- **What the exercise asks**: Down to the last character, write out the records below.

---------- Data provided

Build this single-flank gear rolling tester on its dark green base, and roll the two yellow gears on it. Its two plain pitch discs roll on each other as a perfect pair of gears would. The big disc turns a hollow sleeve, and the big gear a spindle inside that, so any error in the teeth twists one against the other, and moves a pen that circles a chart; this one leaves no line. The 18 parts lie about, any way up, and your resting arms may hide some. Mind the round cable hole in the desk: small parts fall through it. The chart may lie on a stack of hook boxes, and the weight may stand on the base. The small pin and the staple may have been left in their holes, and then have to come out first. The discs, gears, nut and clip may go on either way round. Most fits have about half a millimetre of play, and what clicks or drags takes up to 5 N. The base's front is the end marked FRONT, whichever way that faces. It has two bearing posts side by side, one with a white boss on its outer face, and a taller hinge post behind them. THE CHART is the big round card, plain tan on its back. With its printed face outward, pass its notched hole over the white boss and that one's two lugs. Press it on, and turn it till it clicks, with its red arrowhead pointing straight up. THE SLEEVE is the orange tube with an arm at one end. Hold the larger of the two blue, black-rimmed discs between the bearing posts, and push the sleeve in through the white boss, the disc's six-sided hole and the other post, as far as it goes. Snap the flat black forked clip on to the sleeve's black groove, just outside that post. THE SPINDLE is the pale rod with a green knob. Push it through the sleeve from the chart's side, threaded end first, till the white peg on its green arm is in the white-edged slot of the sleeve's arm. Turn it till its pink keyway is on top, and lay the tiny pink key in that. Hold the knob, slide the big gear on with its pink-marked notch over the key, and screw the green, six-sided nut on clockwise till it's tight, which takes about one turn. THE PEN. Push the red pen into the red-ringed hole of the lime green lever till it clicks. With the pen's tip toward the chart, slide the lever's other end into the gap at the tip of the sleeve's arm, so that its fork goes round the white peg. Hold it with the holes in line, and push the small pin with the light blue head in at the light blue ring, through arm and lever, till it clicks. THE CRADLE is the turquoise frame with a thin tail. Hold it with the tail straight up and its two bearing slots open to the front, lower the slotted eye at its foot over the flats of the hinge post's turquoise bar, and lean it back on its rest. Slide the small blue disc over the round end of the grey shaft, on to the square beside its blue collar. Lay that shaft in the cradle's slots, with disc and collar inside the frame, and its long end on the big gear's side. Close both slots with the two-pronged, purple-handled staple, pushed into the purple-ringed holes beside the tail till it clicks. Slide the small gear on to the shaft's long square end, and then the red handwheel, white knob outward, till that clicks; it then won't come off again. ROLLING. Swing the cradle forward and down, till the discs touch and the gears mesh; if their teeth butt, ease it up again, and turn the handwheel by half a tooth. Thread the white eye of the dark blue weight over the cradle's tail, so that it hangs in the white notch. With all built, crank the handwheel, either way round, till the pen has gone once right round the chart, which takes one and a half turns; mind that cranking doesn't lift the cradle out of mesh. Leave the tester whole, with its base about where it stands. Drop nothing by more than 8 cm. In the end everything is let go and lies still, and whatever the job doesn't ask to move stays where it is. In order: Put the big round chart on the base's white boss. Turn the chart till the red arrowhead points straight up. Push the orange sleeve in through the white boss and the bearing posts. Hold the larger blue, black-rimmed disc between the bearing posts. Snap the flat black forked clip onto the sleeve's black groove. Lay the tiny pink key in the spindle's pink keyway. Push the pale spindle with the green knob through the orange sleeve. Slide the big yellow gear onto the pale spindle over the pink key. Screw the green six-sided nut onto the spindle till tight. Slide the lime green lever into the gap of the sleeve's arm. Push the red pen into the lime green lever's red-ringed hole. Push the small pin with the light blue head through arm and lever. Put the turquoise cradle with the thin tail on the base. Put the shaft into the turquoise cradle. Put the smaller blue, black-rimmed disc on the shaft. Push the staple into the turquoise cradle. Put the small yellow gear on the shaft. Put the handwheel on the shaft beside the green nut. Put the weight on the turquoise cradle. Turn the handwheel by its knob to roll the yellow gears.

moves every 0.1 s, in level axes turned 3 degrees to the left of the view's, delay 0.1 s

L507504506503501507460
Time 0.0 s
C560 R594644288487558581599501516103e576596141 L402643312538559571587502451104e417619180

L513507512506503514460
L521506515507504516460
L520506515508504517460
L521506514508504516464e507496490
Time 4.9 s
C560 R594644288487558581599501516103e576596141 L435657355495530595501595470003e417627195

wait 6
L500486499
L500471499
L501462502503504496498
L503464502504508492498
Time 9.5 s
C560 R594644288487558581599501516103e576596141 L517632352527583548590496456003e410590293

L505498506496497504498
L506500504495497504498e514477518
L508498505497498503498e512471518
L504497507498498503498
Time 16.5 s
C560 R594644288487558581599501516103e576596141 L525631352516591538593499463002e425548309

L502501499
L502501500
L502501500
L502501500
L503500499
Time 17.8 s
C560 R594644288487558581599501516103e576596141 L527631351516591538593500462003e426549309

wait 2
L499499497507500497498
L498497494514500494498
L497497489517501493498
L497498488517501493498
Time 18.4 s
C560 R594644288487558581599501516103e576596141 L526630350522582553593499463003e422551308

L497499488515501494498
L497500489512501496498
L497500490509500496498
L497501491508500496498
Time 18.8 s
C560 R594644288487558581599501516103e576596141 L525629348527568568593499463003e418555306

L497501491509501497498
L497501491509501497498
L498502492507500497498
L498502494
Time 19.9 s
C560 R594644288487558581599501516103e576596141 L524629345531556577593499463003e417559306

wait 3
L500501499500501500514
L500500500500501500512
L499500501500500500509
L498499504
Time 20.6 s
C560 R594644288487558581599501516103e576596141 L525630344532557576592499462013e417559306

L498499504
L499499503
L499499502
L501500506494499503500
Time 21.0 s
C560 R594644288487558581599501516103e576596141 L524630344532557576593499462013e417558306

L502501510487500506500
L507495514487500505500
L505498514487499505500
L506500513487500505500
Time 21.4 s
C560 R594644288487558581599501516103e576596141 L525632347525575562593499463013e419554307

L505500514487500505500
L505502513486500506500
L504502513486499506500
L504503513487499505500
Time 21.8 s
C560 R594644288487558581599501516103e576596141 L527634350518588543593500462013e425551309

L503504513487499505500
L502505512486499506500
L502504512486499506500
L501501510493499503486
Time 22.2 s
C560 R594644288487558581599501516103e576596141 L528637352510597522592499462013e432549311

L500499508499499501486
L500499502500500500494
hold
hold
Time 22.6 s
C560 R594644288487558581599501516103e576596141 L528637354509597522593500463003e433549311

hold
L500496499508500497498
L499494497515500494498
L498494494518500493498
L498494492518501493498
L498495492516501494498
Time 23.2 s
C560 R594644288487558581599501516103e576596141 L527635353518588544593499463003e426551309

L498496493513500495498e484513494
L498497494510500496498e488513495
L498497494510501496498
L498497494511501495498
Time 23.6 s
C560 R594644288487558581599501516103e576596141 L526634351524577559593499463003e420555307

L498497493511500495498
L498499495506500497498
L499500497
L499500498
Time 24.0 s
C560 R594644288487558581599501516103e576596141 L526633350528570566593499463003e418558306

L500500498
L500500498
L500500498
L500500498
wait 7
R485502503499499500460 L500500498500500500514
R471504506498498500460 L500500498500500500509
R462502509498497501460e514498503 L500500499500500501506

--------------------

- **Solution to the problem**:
Build this single-flank gear rolling tester on its dark green base, and roll the two yellow gears on it. Its two plain pitch discs roll on each other as a perfect pair of gears would. The big disc turns a hollow sleeve, and the big gear a spindle inside that, so any error in the teeth twists one against the other, and moves a pen that circles a chart; this one leaves no line. The 18 parts lie about, any way up, and your resting arms may hide some. Mind the round cable hole in the desk: small parts fall through it. The chart may lie on a stack of hook boxes, and the weight may stand on the base. The small pin and the staple may have been left in their holes, and then have to come out first. The discs, gears, nut and clip may go on either way round. Most fits have about half a millimetre of play, and what clicks or drags takes up to 5 N. The base's front is the end marked FRONT, whichever way that faces. It has two bearing posts side by side, one with a white boss on its outer face, and a taller hinge post behind them. THE CHART is the big round card, plain tan on its back. With its printed face outward, pass its notched hole over the white boss and that one's two lugs. Press it on, and turn it till it clicks, with its red arrowhead pointing straight up. THE SLEEVE is the orange tube with an arm at one end. Hold the larger of the two blue, black-rimmed discs between the bearing posts, and push the sleeve in through the white boss, the disc's six-sided hole and the other post, as far as it goes. Snap the flat black forked clip on to the sleeve's black groove, just outside that post. THE SPINDLE is the pale rod with a green knob. Push it through the sleeve from the chart's side, threaded end first, till the white peg on its green arm is in the white-edged slot of the sleeve's arm. Turn it till its pink keyway is on top, and lay the tiny pink key in that. Hold the knob, slide the big gear on with its pink-marked notch over the key, and screw the green, six-sided nut on clockwise till it's tight, which takes about one turn. THE PEN. Push the red pen into the red-ringed hole of the lime green lever till it clicks. With the pen's tip toward the chart, slide the lever's other end into the gap at the tip of the sleeve's arm, so that its fork goes round the white peg. Hold it with the holes in line, and push the small pin with the light blue head in at the light blue ring, through arm and lever, till it clicks. THE CRADLE is the turquoise frame with a thin tail. Hold it with the tail straight up and its two bearing slots open to the front, lower the slotted eye at its foot over the flats of the hinge post's turquoise bar, and lean it back on its rest. Slide the small blue disc over the round end of the grey shaft, on to the square beside its blue collar. Lay that shaft in the cradle's slots, with disc and collar inside the frame, and its long end on the big gear's side. Close both slots with the two-pronged, purple-handled staple, pushed into the purple-ringed holes beside the tail till it clicks. Slide the small gear on to the shaft's long square end, and then the red handwheel, white knob outward, till that clicks; it then won't come off again. ROLLING. Swing the cradle forward and down, till the discs touch and the gears mesh; if their teeth butt, ease it up again, and turn the handwheel by half a tooth. Thread the white eye of the dark blue weight over the cradle's tail, so that it hangs in the white notch. With all built, crank the handwheel, either way round, till the pen has gone once right round the chart, which takes one and a half turns; mind that cranking doesn't lift the cradle out of mesh. Leave the tester whole, with its base about where it stands. Drop nothing by more than 8 cm. In the end everything is let go and lies still, and whatever the job doesn't ask to move stays where it is. In order: Put the big round chart on the base's white boss. Turn the chart till the red arrowhead points straight up. Push the orange sleeve in through the white boss and the bearing posts. Hold the larger blue, black-rimmed disc between the bearing posts. Snap the flat black forked clip onto the sleeve's black groove. Lay the tiny pink key in the spindle's pink keyway. Push the pale spindle with the green knob through the orange sleeve. Slide the big yellow gear onto the pale spindle over the pink key. Screw the green six-sided nut onto the spindle till tight. Slide the lime green lever into the gap of the sleeve's arm. Push the red pen into the lime green lever's red-ringed hole. Push the small pin with the light blue head through arm and lever. Put the turquoise cradle with the thin tail on the base. Put the shaft into the turquoise cradle. Put the smaller blue, black-rimmed disc on the shaft. Push the staple into the turquoise cradle. Put the small yellow gear on the shaft. Put the handwheel on the shaft beside the green nut. Put the weight on the turquoise cradle. Turn the handwheel by its knob to roll the yellow gears.

moves every 0.1 s, in level axes turned 3 degrees to the left of the view's, delay 0.1 s

L507504506503501507460
Time 0.0 s
C560 R594644288487558581599501516103e576596141 L402643312538559571587502451104e417619180

L513507512506503514460
L521506515507504516460
L520506515508504517460
L521506514508504516464e507496490
Time 4.9 s
C560 R594644288487558581599501516103e576596141 L435657355495530595501595470003e417627195

wait 6
L500486499
L500471499
L501462502503504496498
L503464502504508492498
Time 9.5 s
C560 R594644288487558581599501516103e576596141 L517632352527583548590496456003e410590293

L505498506496497504498
L506500504495497504498e514477518
L508498505497498503498e512471518
L504497507498498503498
Time 16.5 s
C560 R594644288487558581599501516103e576596141 L525631352516591538593499463002e425548309

L502501499
L502501500
L502501500
L502501500
L503500499
Time 17.8 s
C560 R594644288487558581599501516103e576596141 L527631351516591538593500462003e426549309

wait 2
L499499497507500497498
L498497494514500494498
L497497489517501493498
L497498488517501493498
Time 18.4 s
C560 R594644288487558581599501516103e576596141 L526630350522582553593499463003e422551308

L497499488515501494498
L497500489512501496498
L497500490509500496498
L497501491508500496498
Time 18.8 s
C560 R594644288487558581599501516103e576596141 L525629348527568568593499463003e418555306

L497501491509501497498
L497501491509501497498
L498502492507500497498
L498502494
Time 19.9 s
C560 R594644288487558581599501516103e576596141 L524629345531556577593499463003e417559306

wait 3
L500501499500501500514
L500500500500501500512
L499500501500500500509
L498499504
Time 20.6 s
C560 R594644288487558581599501516103e576596141 L525630344532557576592499462013e417559306

L498499504
L499499503
L499499502
L501500506494499503500
Time 21.0 s
C560 R594644288487558581599501516103e576596141 L524630344532557576593499462013e417558306

L502501510487500506500
L507495514487500505500
L505498514487499505500
L506500513487500505500
Time 21.4 s
C560 R594644288487558581599501516103e576596141 L525632347525575562593499463013e419554307

L505500514487500505500
L505502513486500506500
L504502513486499506500
L504503513487499505500
Time 21.8 s
C560 R594644288487558581599501516103e576596141 L527634350518588543593500462013e425551309

L503504513487499505500
L502505512486499506500
L502504512486499506500
L501501510493499503486
Time 22.2 s
C560 R594644288487558581599501516103e576596141 L528637352510597522592499462013e432549311

L500499508499499501486
L500499502500500500494
hold
hold
Time 22.6 s
C560 R594644288487558581599501516103e576596141 L528637354509597522593500463003e433549311

hold
L500496499508500497498
L499494497515500494498
L498494494518500493498
L498494492518501493498
L498495492516501494498
Time 23.2 s
C560 R594644288487558581599501516103e576596141 L527635353518588544593499463003e426551309

L498496493513500495498e484513494
L498497494510500496498e488513495
L498497494510501496498
L498497494511501495498
Time 23.6 s
C560 R594644288487558581599501516103e576596141 L526634351524577559593499463003e420555307

L498497493511500495498
L498499495506500497498
L499500497
L499500498
Time 24.0 s
C560 R594644288487558581599501516103e576596141 L526633350528570566593499463003e418558306

L500500498
L500500498
L500500498
L500500498
wait 7
R485502503499499500460 L500500498500500500514
R471504506498498500460 L500500498500500500509
R462502509498497501460e514498503 L500500499500500501506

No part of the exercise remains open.